In 1912, only a few years since rugby league had arrived in Sydney from its birthplace in the north of England, the little village of Glenbrook in the lower Mountains fielded a team in a local competition that included Emu Plains and Penrith. The large population of railway workers in Glenbrook at the time, working on the deviation through Glenbrook Gorge, no doubt provided the impetus for the town's early adoption of the game and the Glenbrook Rovers do not seem to have survived their departure when work was completed in 1913.

Three years later, in 1915, rugby league teams were formed in Katoomba and Springwood. The Katoomba club was formed under the patronage of James Joynton Smith, the owner of the Carrington Hotel and an influential supporter of the game in Sydney. It entered a team in the competition administered by the Hartley District Rugby League and, despite some controversial off-field tactics by the "Kaisers of Lithgow football", ended the season as premiers. Springwood, on the other hand, played in a Sydney 'Western Districts' competition and finished the year with six wins from twelve matches.

World War I, however, disrupted the development of the game in the Mountains and a truly local competition did not eventuate until after hostilities ceased. The Blue Mountains District Rugby League was formed in 1920 and a trophy was donated by Katoomba businessman John S. Henderson, a co-patron of the League with Joynton Smith.

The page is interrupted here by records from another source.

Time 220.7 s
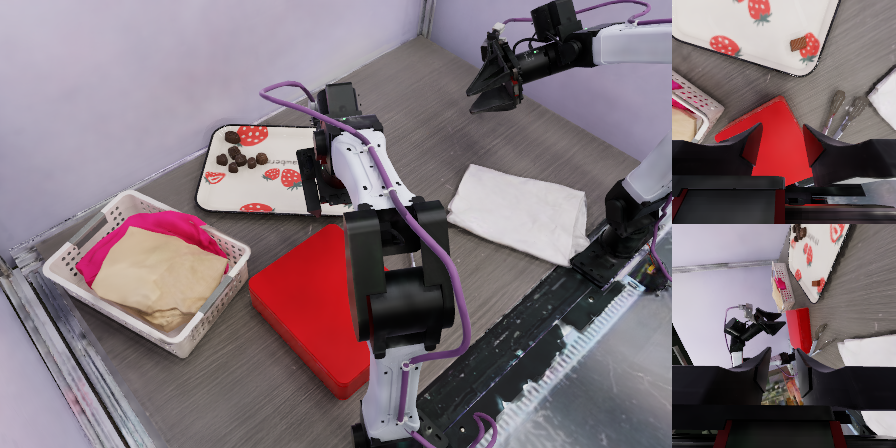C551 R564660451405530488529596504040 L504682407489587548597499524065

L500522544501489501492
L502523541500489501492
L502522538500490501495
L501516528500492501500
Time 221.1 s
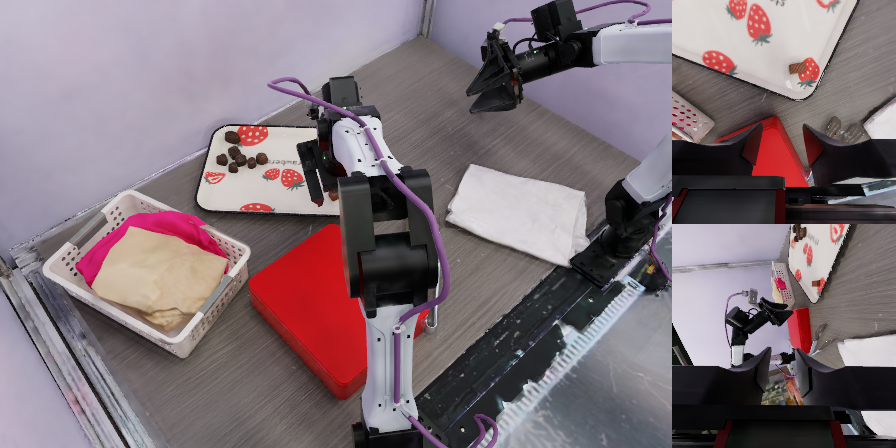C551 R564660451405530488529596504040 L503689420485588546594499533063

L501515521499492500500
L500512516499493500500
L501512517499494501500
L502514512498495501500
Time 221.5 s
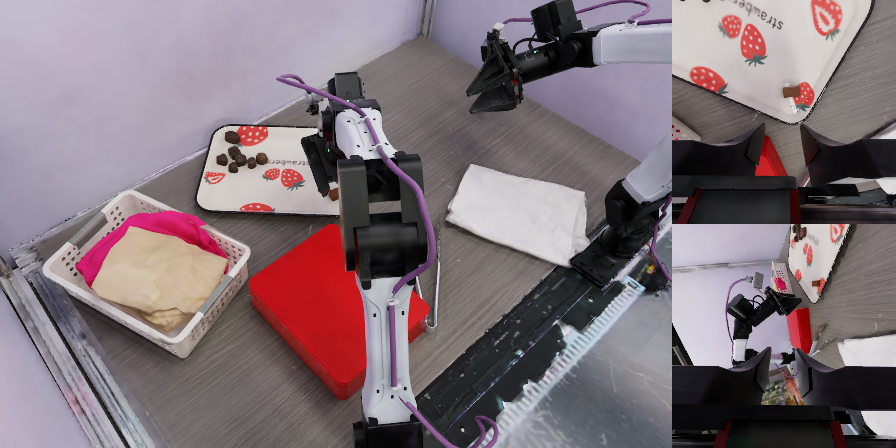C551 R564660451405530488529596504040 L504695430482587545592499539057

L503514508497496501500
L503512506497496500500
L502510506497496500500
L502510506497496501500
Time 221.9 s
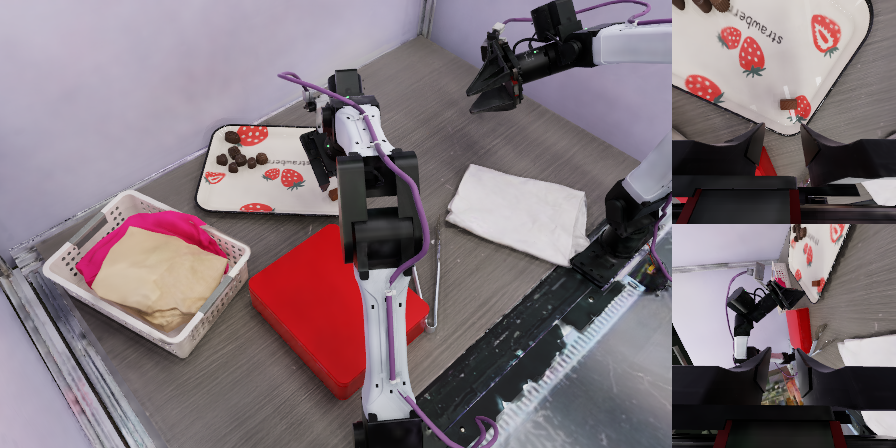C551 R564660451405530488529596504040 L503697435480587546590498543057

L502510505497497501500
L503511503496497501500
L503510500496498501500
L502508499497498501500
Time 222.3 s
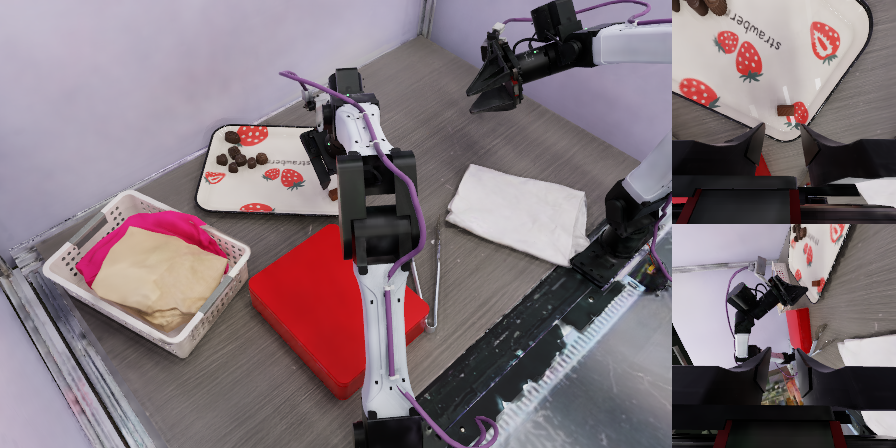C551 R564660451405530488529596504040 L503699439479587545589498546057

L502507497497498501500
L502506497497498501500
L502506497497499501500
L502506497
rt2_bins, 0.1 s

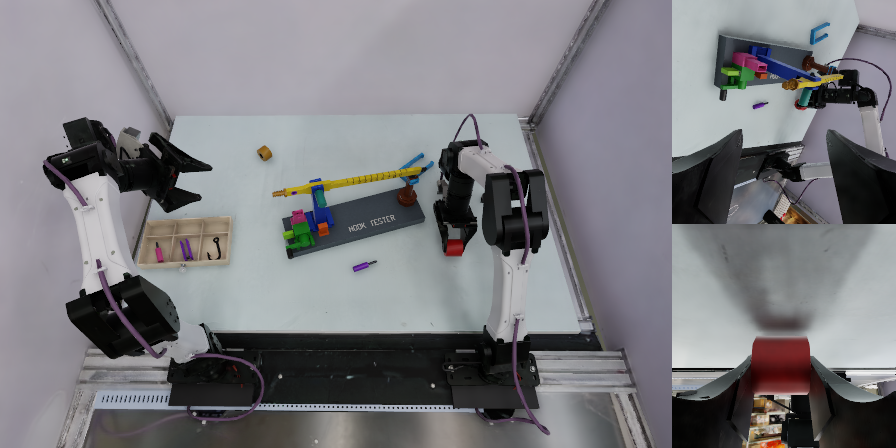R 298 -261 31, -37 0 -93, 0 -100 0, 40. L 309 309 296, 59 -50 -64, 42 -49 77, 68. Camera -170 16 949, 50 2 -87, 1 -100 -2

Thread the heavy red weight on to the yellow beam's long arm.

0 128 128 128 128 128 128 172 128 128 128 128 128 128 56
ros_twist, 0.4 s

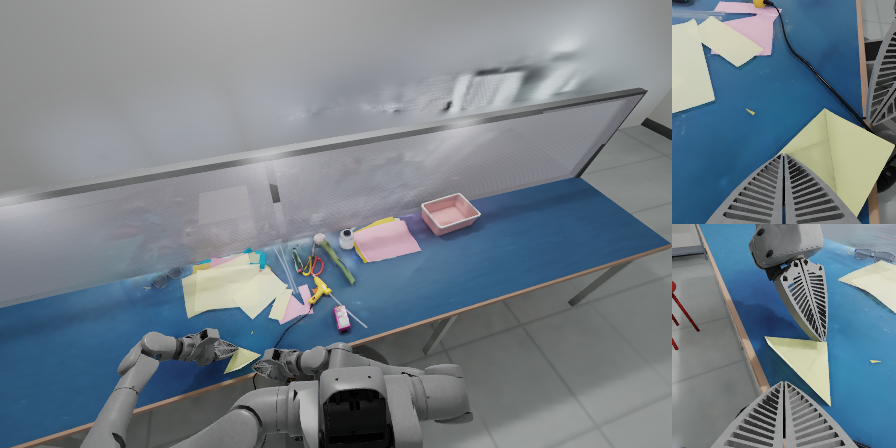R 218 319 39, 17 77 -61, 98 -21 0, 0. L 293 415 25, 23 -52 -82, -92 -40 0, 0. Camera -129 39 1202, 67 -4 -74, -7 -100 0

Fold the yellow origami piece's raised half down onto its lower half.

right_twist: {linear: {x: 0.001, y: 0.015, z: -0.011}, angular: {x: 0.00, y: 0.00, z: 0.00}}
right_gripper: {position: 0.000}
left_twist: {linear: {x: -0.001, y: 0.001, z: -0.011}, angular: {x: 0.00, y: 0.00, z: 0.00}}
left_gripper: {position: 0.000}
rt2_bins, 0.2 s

The first season produced a final between Springwood's 'Springboks' and Katoomba's 'Federals' that, according to the local newspaper, "metamorphosed the quietude of the bush into a veritable pandemonium". This augured well and, while the health of the local competition over the next two decades became a year-to-year proposition, its best seasons saw teams from all over the Blue Mountains do battle each week.

In 1921 a Western Districts competition, involving teams from Dubbo, Wellington, Parkes, Orange, Bathurst, Blayney, Lithgow and the Blue Mountains, was initiated with the establishment of the Western District Rugby League Football Association.

As the 1920s progressed, the combined Blue Mountains team, known to its fans simply as the 'Blues', began playing an increasing number of metropolitan club (generally lower grade) and company teams alongside its commitment to the country competition. The 'Blues' provided one of the few mediums through which the people of the Blue Mountains, characterised by a divisive geography of small parochial towns with entrenched traditions of rivalry, were able to express a sense of regional unity. Indeed, with the fluctuating fortunes of the local competition, the 'Blues' gradually came to occupy centre stage.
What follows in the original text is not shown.